In all following examples the $result
final array is this:
Array
(
[0] => Android
[1] => Android, iOS, Windows
)
Using XMLReader:
$xml = new XMLReader(); # Init XMLReader
$xml->open( "file://$filePath" ); # Open XML File
$result = array(); # Init result array
while( $xml->read() ) # Main read loop
{
/* If current node is item, start analyzing it: */
if( $xml->name == 'item' )
{
/* Create additional XMLReader for item node: */
$node = new XMLReader();
/* Load item XML: */
$node->xml( $xml->readOuterXML() );
/* Init $platforms array: */
$platforms = array();
while( $node->read() )
{
/* Continue reading until platformType if found: */
while( $node->read() && $node->name !== 'platformType' );
/* Add platformType value to $platforms array: */
if( $node->readInnerXML() ) $platforms[] = $node->readInnerXML();
/* Continue reading until platformType closing tag if found: */
while( $node->read() && $node->name !== 'platformType' );
}
/* Add imploded $platforms to $result: */
$result[] = implode( ', ', $platforms );
/* Continue reading until item closing tag if found: */
while( $xml->read() && $xml->name !== 'item' );
}
}
As you can see, to construct a very simple array we have to write a lot of code. Consider that this is only an example: in real world, you need to refine above code with additional checks to avoid an infinite loop. As mentioned before, you can use XMLReader in conjunction with a DOM parser. In this example, can be a good idea to replace $node = new XMLReader()
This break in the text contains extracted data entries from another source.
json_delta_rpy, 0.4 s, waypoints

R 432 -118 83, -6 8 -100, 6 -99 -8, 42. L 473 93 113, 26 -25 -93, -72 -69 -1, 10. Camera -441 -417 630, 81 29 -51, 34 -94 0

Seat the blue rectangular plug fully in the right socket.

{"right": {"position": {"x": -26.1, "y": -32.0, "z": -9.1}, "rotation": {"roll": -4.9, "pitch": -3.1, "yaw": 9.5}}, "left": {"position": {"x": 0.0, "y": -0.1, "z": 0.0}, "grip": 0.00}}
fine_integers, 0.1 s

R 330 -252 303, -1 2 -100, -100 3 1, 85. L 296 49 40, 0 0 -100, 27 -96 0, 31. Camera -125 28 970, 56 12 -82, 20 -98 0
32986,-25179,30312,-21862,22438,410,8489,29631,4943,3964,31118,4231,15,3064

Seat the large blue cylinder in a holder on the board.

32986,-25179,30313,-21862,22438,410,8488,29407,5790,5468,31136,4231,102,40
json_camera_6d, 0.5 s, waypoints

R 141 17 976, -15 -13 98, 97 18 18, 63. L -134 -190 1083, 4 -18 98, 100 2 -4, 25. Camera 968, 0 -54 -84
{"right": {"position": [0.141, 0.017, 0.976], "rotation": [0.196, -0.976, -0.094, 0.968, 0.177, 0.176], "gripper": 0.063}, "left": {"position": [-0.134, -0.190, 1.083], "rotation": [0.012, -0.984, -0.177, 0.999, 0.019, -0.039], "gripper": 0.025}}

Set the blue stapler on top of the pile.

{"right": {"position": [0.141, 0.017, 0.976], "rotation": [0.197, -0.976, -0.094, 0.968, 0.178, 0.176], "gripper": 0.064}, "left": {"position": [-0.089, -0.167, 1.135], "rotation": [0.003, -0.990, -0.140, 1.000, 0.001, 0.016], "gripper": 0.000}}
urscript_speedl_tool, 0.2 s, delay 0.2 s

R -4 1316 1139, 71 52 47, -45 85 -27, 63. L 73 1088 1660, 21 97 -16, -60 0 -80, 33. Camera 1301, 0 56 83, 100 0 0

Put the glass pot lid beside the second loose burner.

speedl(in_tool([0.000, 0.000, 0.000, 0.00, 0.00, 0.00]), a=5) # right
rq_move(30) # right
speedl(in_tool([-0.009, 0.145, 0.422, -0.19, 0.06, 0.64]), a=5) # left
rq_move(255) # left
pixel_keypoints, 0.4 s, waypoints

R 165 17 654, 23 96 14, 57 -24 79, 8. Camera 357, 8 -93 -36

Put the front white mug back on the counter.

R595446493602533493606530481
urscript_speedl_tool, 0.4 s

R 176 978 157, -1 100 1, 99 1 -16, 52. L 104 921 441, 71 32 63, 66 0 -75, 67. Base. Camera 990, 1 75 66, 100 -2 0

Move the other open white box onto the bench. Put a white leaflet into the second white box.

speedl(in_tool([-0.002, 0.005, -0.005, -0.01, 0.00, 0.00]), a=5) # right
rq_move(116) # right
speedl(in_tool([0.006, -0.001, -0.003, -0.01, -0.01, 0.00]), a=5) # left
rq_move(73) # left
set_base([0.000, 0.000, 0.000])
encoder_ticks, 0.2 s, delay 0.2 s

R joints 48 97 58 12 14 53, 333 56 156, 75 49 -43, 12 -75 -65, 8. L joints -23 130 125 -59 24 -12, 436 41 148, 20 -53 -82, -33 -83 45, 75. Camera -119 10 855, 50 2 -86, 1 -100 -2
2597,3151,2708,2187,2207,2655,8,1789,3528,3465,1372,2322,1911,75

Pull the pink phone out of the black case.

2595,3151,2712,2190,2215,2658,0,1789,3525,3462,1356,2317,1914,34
with simplexml_load_string( $xml->readOuterXML() )
. Here you can find a detailed example of using XMLReader with SimpleXML.
Using SimpleXML:
$xml = simplexml_load_file( $filepath ); # Load XML File into SimpleXML Object
$result = array(); # Init result array
/* Process each <item> node: */
foreach( $xml->xpath( '//item' ) as $node )
{
$platforms = array();
/* Process each <platform> node: */
foreach( $node->platform as $platform )
{
/* Add platformType value to $platforms array: */
$platforms[] = $platform->platformType[0]->__toString();
}
$result[] = implode( ', ', $platforms );
}
In this example, like in following, I have omitted comments in lines identical to XMLReader example.
I use ->xpath
to select <item>
nodes: it is not necessary in the actual XML sample, because <item>
nodes are direct children of root (we can select its by $xml->item
), but this XPath pattern will work also if <item>
nodes are in a deepest position. The //
at pattern start means “Find following pattern no matter where it is”.
The syntax is more simple that XMLReader: you can directly go to desired node(s) by ->nodeTag
syntax or using a XPath expression. Note that both ->
and XPath return arrays, so to refer it you have to use array syntax (->platformType[0]
). SimpleXML return always SimpleXMLElement objects, so to use it as string you have to cast its as string with ->__toString()
or with $string = ($string) $platform->platformType[0]
. In the example you can omit the casting, because implode()
will cast objects as strings for you.
Using DOMDocument:
$dom = New DOMDocument(); # Init DOMDocument Object
$dom->load( $filepath ); # Load XML File into DOMDocument Object
$xpath = new DOMXPath( $dom ); # Init DOMXpath Object
$result = array();
foreach( $xpath->query( '//item' ) as $node )
{
$platforms = array();
/* Process each <platformType> node: */
foreach( $node->getElementsByTagName( 'platformType' ) as $platformType )
{
/* Add platformType value to $platforms array: */
$platforms[] = trim( $platformType->nodeValue );
}
$result[] = implode( ', ', $platforms );
}
After reading first examples, this last example is self explanatory. You can note different syntax to select nodes (->query
and ->getElementsByTagName
don't return an array, but a DOMNodeList object: you can refer to each set node with ->item(0)
syntax). Also, you can retrieve node value using ->nodeValue
without casting it.
Now, you can choice your preferred parser.